Oil Prices, US Politics, and the New Gulf War
By Daniel Béland
March 10, 2026
Both oil crises of the 1970s originated from conflict in Middle East.
In 1973, U.S. support for Israel during the Yom Kippur War angered people in the Arab world and led oil-producing countries in the Middle East, including members of the Organization of Petroleum Exporting Countries (OPEC), to put a halt to oil exports to the United States and other countries that had backed Israel, including Canada.
This oil embargo led to a sudden, massive increase in oil prices across North America and the formation of long lines in front of gas stations.
Even if the embargo ended in 1974, the 1973 oil crisis had long-term negative economic and fiscal consequences in North America, contributing directly to the rise of stagflation, an unfortunate mix of slow growth, high unemployment, and high inflation.
In 1978-1979, the Iranian Revolution brought about the second oil crisis, as the uprising led to a decline in about 7% of the world’s oil production at the time. This abrupt loss in production, combined with panic among crude-oil buyers, led to a major increase in oil prices, which rose by more than 150% over a period of 12 months.

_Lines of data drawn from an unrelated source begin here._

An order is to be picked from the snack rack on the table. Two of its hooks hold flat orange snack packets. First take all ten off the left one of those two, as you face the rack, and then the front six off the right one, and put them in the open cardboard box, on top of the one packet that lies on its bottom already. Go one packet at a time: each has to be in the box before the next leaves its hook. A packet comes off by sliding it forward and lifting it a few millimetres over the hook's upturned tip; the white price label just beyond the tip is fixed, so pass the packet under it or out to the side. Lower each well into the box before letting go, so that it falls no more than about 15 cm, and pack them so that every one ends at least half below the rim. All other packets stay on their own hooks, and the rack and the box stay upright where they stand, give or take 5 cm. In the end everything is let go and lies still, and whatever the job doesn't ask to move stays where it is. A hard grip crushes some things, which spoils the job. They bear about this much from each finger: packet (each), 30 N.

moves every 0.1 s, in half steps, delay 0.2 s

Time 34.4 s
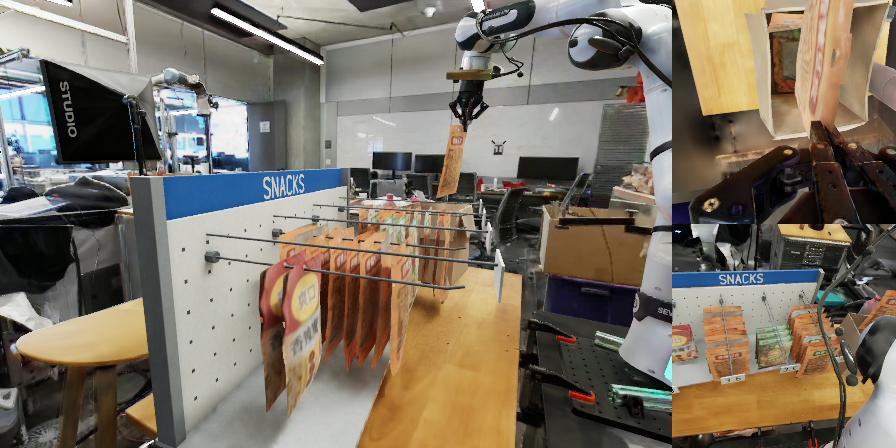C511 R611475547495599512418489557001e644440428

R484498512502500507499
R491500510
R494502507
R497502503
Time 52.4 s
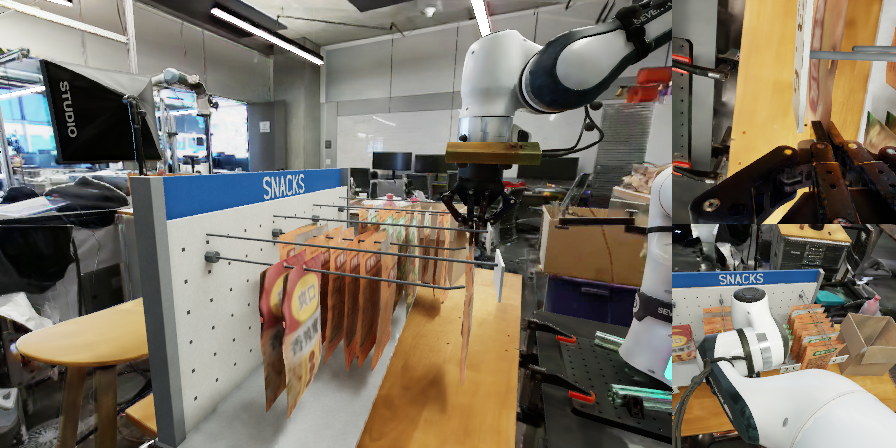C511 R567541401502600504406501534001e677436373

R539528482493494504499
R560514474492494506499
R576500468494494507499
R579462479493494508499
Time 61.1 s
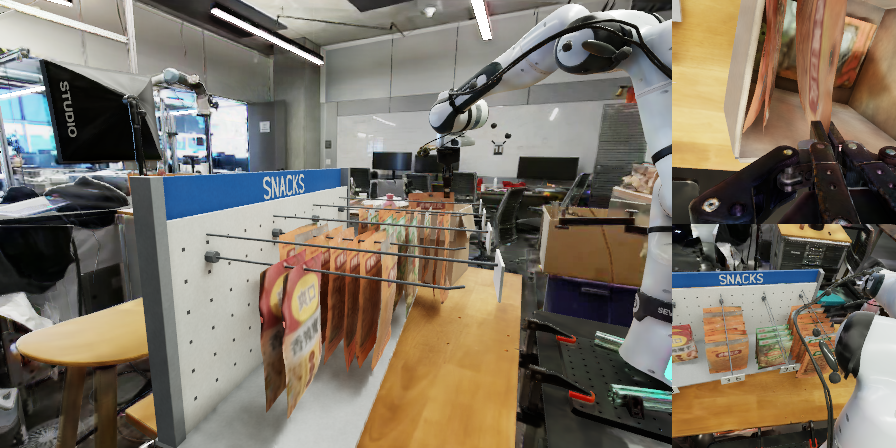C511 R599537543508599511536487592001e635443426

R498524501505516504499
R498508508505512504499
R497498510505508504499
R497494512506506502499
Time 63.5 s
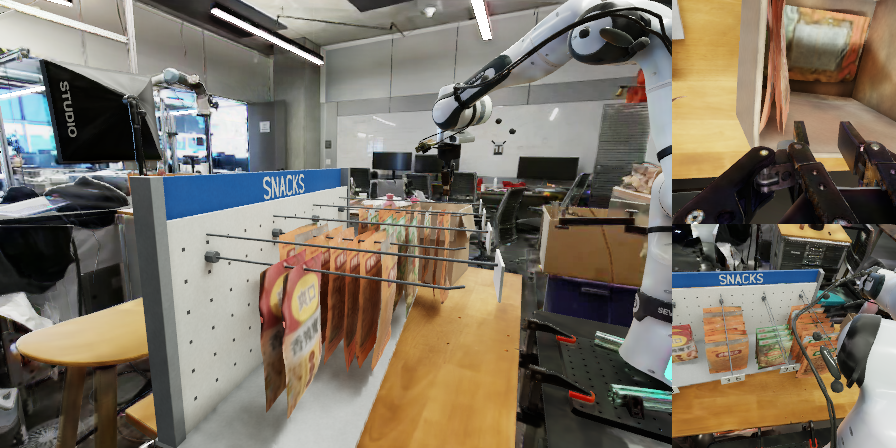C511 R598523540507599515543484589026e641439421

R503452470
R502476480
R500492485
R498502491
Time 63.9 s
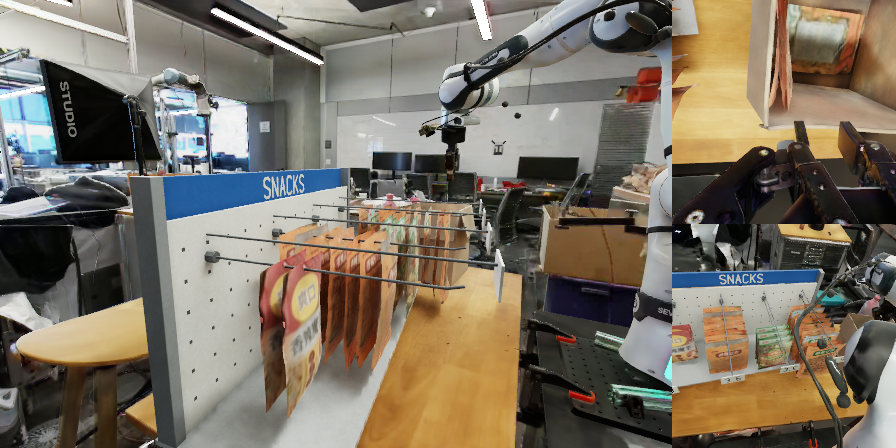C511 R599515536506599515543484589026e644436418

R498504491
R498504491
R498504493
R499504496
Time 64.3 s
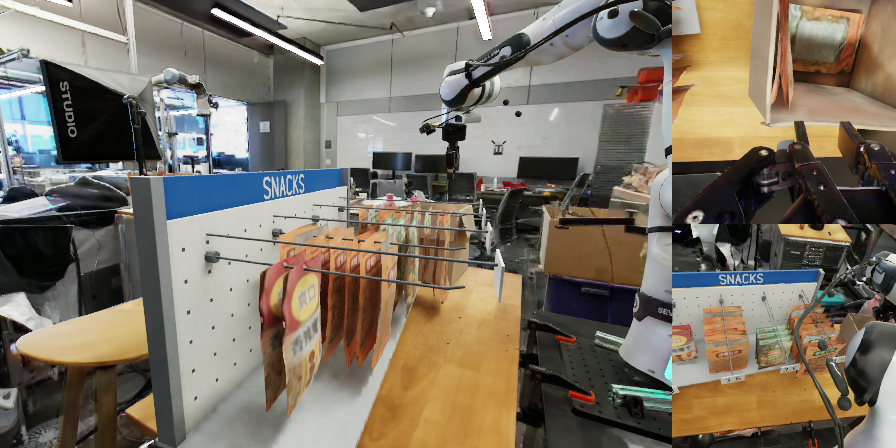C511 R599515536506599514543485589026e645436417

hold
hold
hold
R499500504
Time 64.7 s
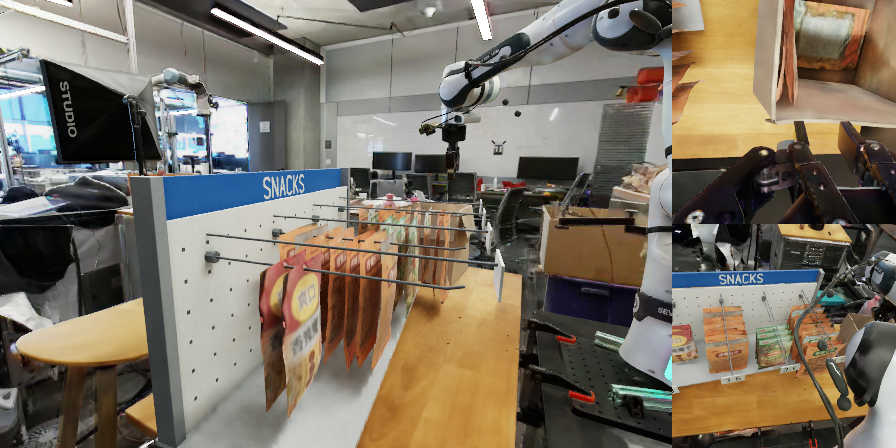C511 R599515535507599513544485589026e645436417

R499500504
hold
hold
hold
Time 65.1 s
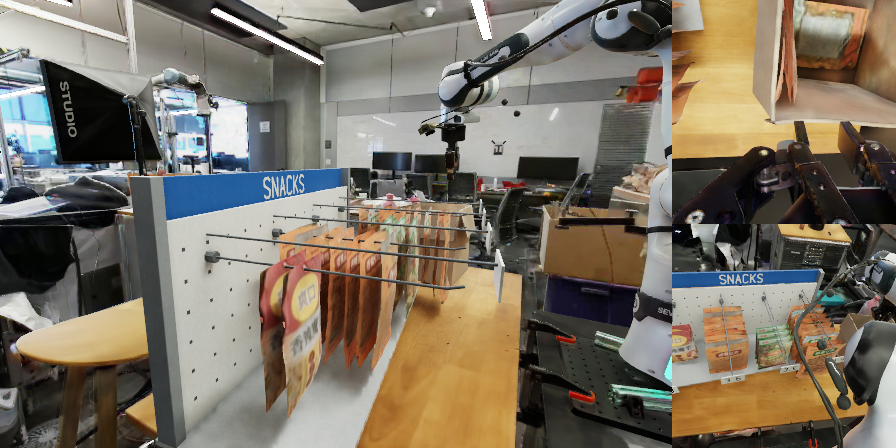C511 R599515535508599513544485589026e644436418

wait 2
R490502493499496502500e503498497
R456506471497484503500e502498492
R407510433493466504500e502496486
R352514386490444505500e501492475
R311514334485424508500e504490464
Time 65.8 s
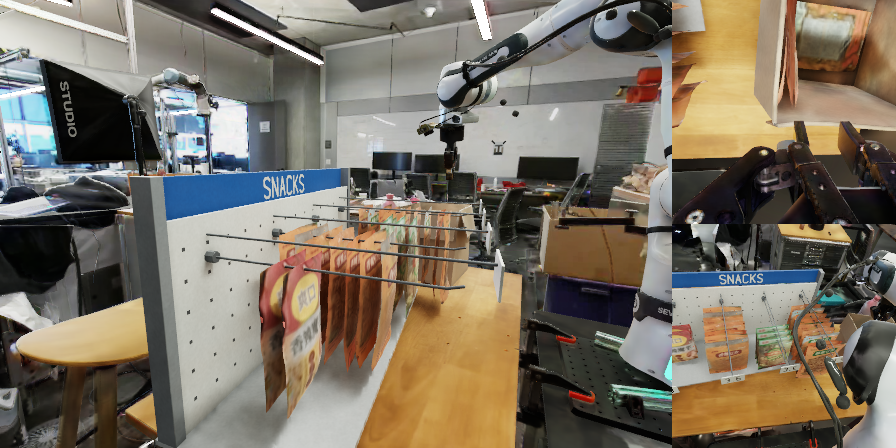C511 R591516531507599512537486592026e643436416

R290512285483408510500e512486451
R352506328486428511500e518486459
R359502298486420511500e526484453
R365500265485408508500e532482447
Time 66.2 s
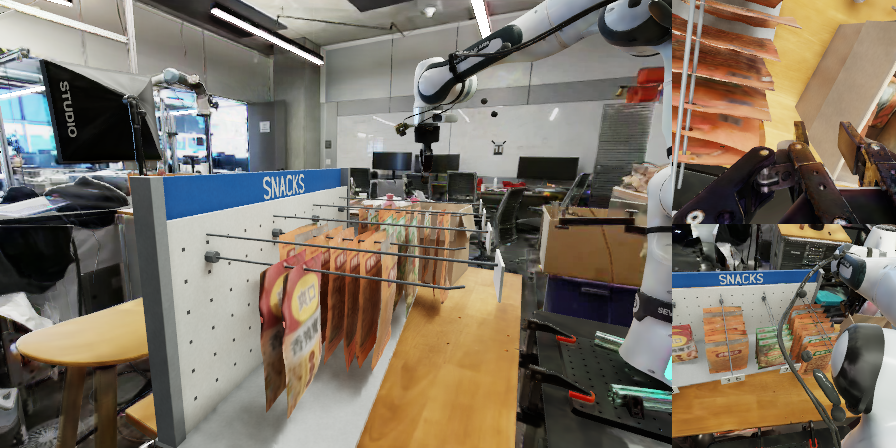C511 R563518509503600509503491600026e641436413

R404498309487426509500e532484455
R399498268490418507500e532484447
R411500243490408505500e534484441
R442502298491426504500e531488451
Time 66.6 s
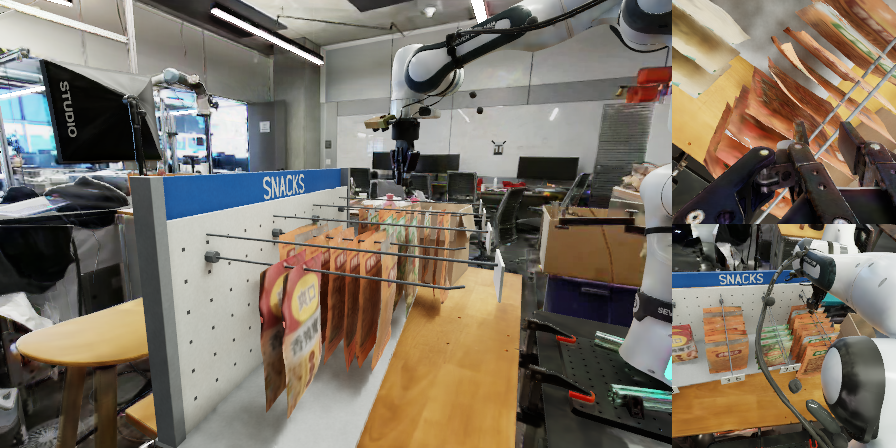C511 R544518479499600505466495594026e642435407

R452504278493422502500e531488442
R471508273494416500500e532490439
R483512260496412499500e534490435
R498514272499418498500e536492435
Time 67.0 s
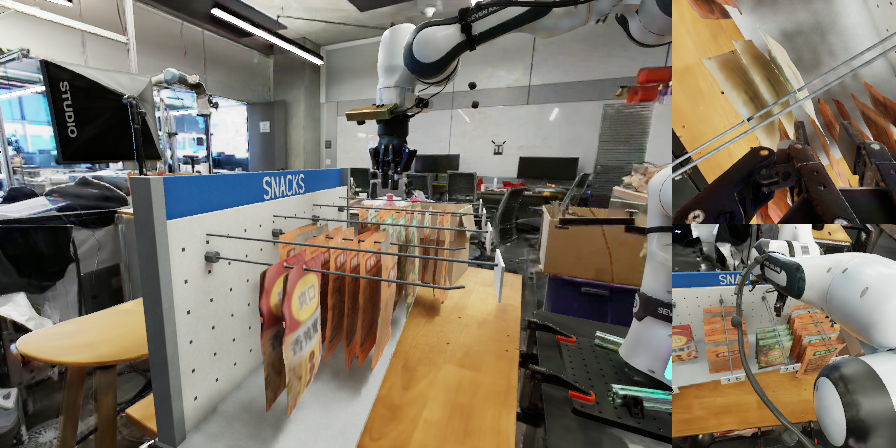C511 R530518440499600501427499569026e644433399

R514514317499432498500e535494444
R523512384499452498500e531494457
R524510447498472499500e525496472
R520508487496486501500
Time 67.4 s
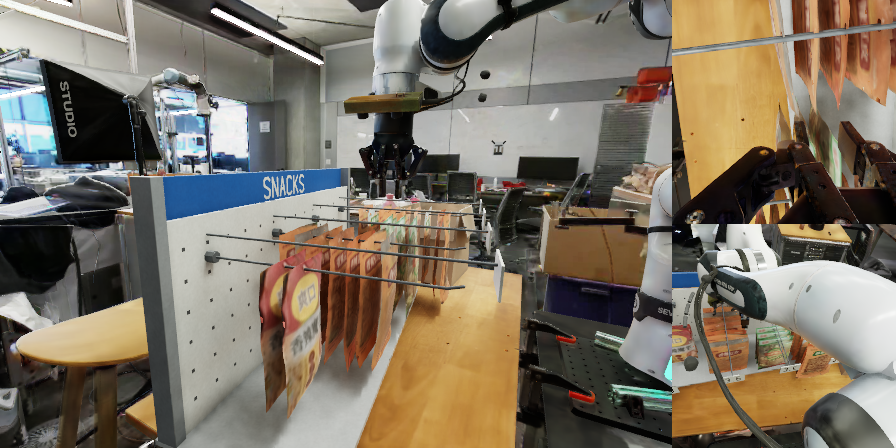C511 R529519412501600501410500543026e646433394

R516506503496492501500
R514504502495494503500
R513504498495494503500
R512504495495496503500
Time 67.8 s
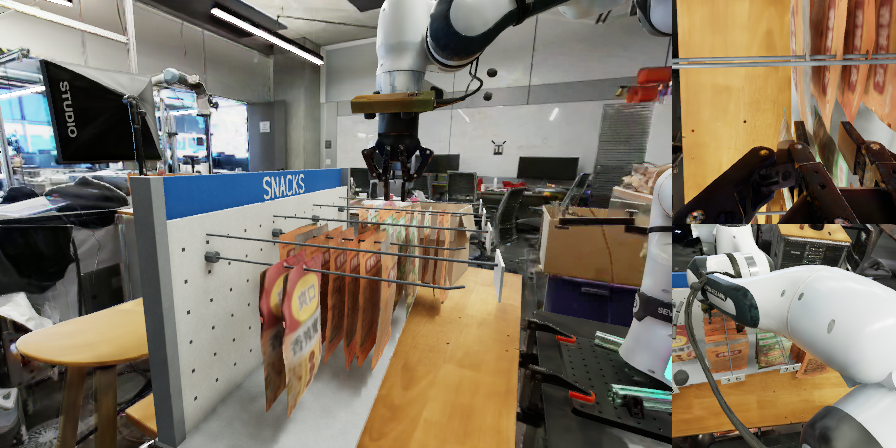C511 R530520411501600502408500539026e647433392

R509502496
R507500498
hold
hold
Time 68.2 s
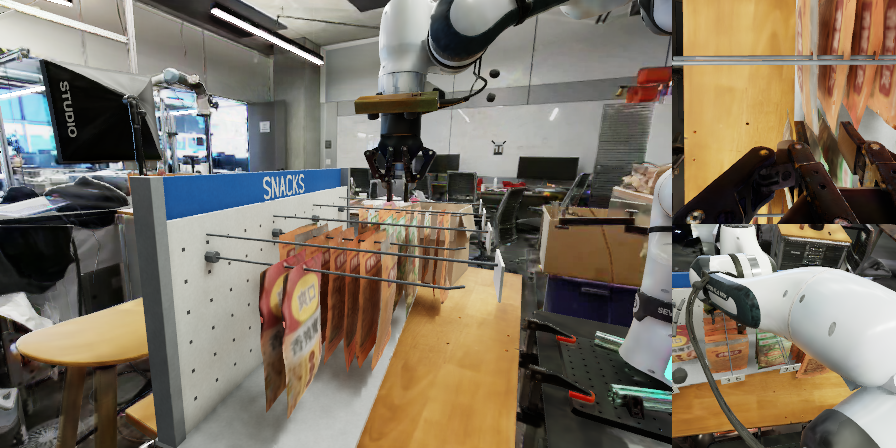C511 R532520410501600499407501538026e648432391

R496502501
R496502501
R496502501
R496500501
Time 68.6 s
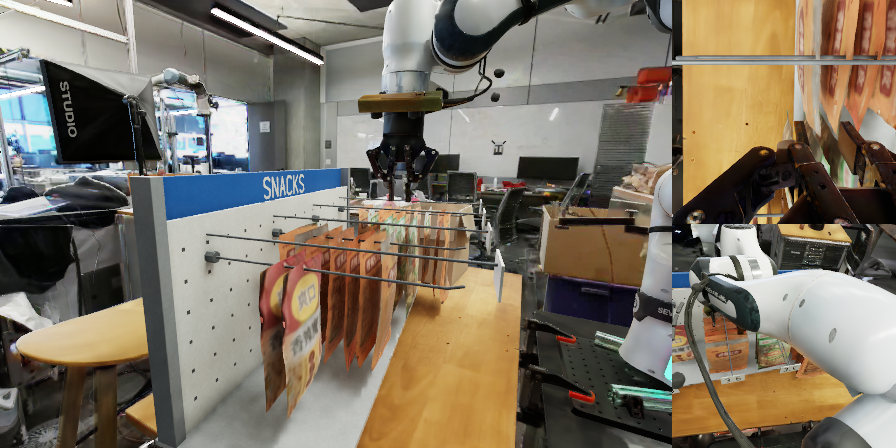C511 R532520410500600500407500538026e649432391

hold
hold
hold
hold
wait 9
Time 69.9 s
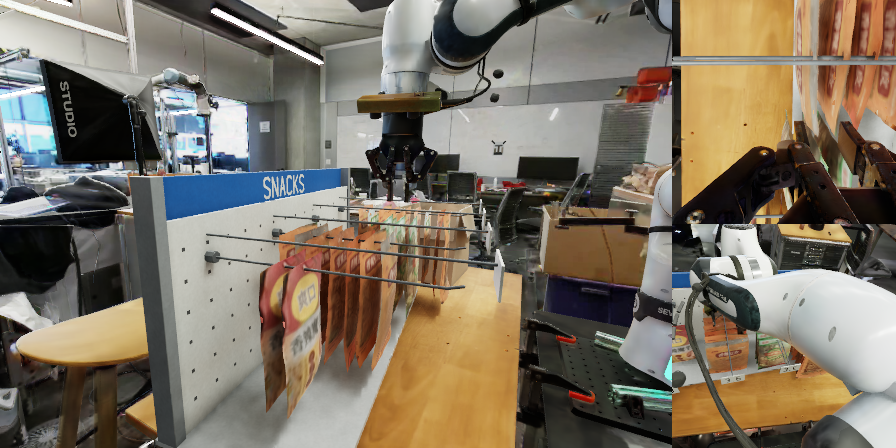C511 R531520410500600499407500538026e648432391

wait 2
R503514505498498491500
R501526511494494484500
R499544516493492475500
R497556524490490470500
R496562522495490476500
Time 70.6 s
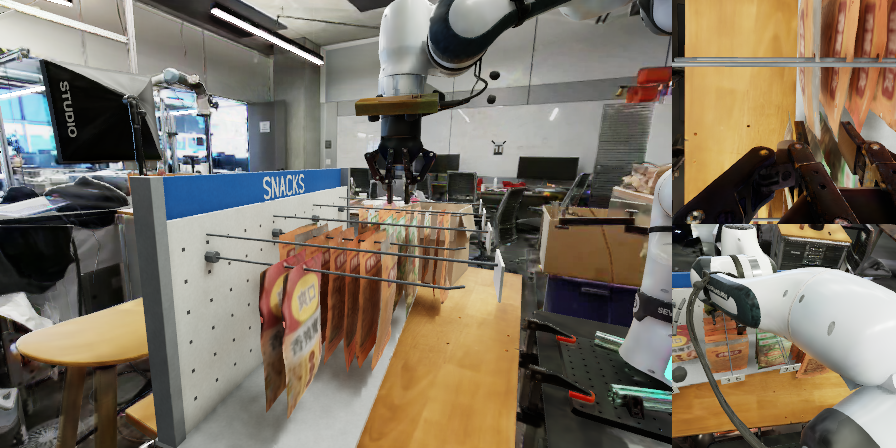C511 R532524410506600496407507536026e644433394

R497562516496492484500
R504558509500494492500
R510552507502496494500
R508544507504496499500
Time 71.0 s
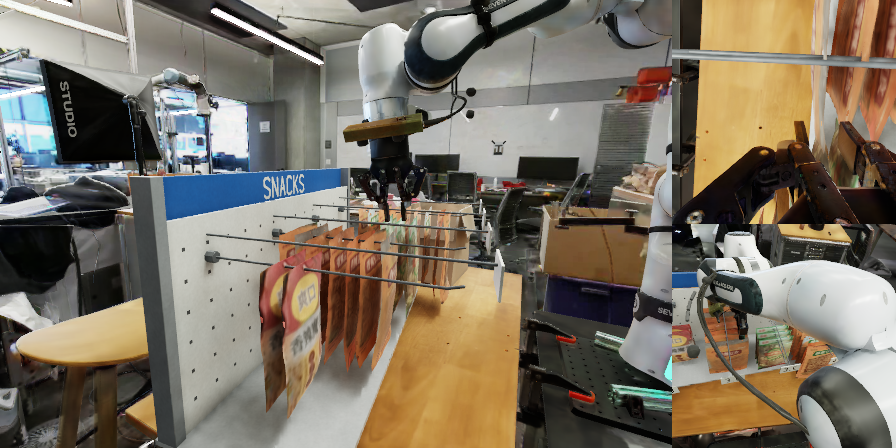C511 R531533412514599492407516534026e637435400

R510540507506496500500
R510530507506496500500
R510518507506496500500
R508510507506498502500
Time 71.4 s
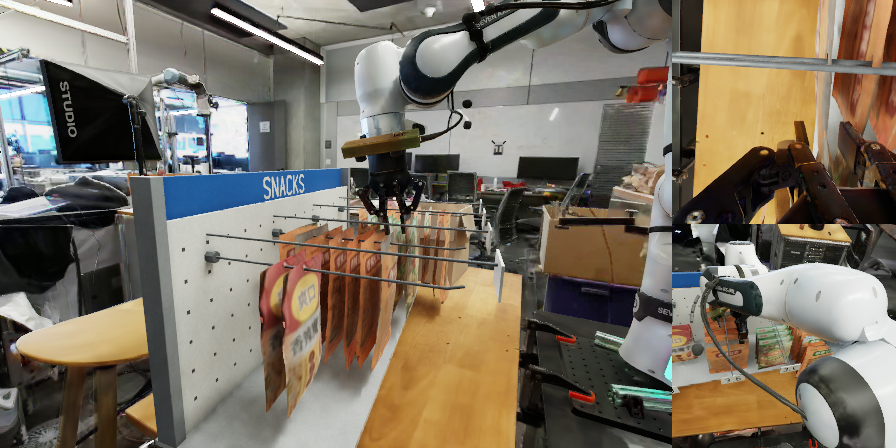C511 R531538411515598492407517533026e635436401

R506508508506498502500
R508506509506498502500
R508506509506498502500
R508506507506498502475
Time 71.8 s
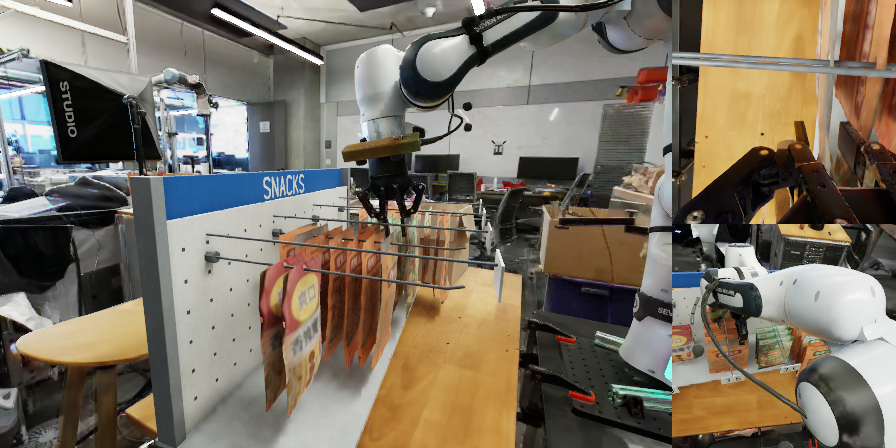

The combined negative consequences of the 1973 and 1979 oil crises had dramatic economic but also political consequences in Canada, where the Pierre Trudeau government justified the advent of the controversial 1980 National Energy Program through direct references to these developments originating in the Middle East.
Economic fears related to oil prices stemming from this war might create strong incentives for the president to pull the plug on U.S. military operations.
While the two oil crises triggered respectively by the Yom Kippur War and the Iranian Revolution had an enduring impact on oil prices, the same is not true of the 1991 and 2003 U.S.-led Iraq wars.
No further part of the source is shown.